Chaucer is big on satire! He satires the English church and it's hypocrisy-uses the Oxford Cleric and the Parson as good examples. He identifies the following characters and satirizes them:

-merchant-self-important hypocrits
-franklin-excessive devotion to pleasure
-doctor-greed and ignorance
-miller-dishonest business people

Fabliau is literary term Chaucer uses to demonstrate a great variety of comic tales in verse (i.e Miller's, Reeve's, Shipman's, Summoner's tales)
-describes everyday people in familiar places, and glamorizes them a bit, but we know that life, especially in the middle ages was not that easy!
-plots include gullibility in victims and sexual appetite in the trickster heroes
-Canterbury Tales demonstrates irreverence (lack of respect for things that are generally taken seriously) which is probably why the tales have endured so long!

Avarice-greed or insatiable desire for wealth

Questions for "Pardoner's Tale and Wife of Bath" due Wednesday, February 29th

Pardoner's Tale
1. How does the Pardoner describe his own character and morals in the Prologue to his tale?
2. How do the descriptions given by the tavern-knave and the publican personify Death? What does the rioters' response to the description of Death tell you about their characters?
3. Irony is a discrepancy between expectations and reality. What is the central irony in "The Pardoner's Tale"? (What do the rioters expect to find under the tree and what do they actually find?)
4. Is greed or desire the root of all evil?

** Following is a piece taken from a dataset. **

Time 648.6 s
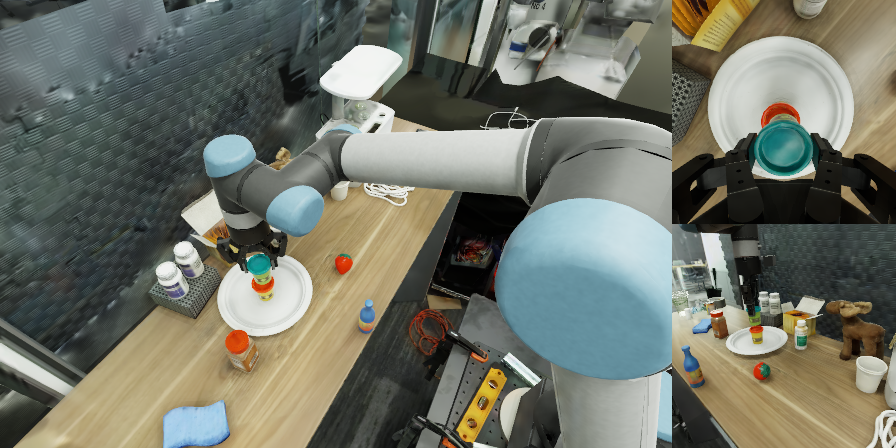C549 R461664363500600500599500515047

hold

Discuss the Pardoner's moral.

Wife of Bath

1. Consider the various things the Wife of Bath. As the narrator of her tale, the Wife of Bath says things people think women want. What do you think of these proposals? In other words, what do women want according to her and you?

2. Do you think Chaucer's rich portrayal of the Wife of Bath is an indication that he had progressive views about women for his time?

Thursday, February 16, 2012

Two kinds of society

The poem is an imaginative vision of two kinds of society, each a pitted against one another...what are these two kinds of society?

The characters in Beowulf are all functionaries playing out their roles as long as wyrd permits, not images of real people but exemplars of all human types. Knowing this, how is the society of Herot representative of "generosity, loyalty, and love"?

what's more important for warriors following comitatus, worrying about showing fear and being disloyal or dying? Why?

Thursday, February 9, 2012

Beowulf begins!

After reading the first five sections of the poem, respond to these questions. Notes are allowed.

1. The opening passages of "Beowulf" reference family lineage as it is clearly central to the poem. Find two examples of how the characters reference either ancestry or identity of family within the first five sections. Why might family history play such a vital role?

2. How has Grendel already begun to emerge as the archetypal monster in "Beowulf"? What characteristics does he exude to link him to this title?

3. Look at the religious references in Beowulf--what are the names for God? What biblical events are mentioned, and who mentions them?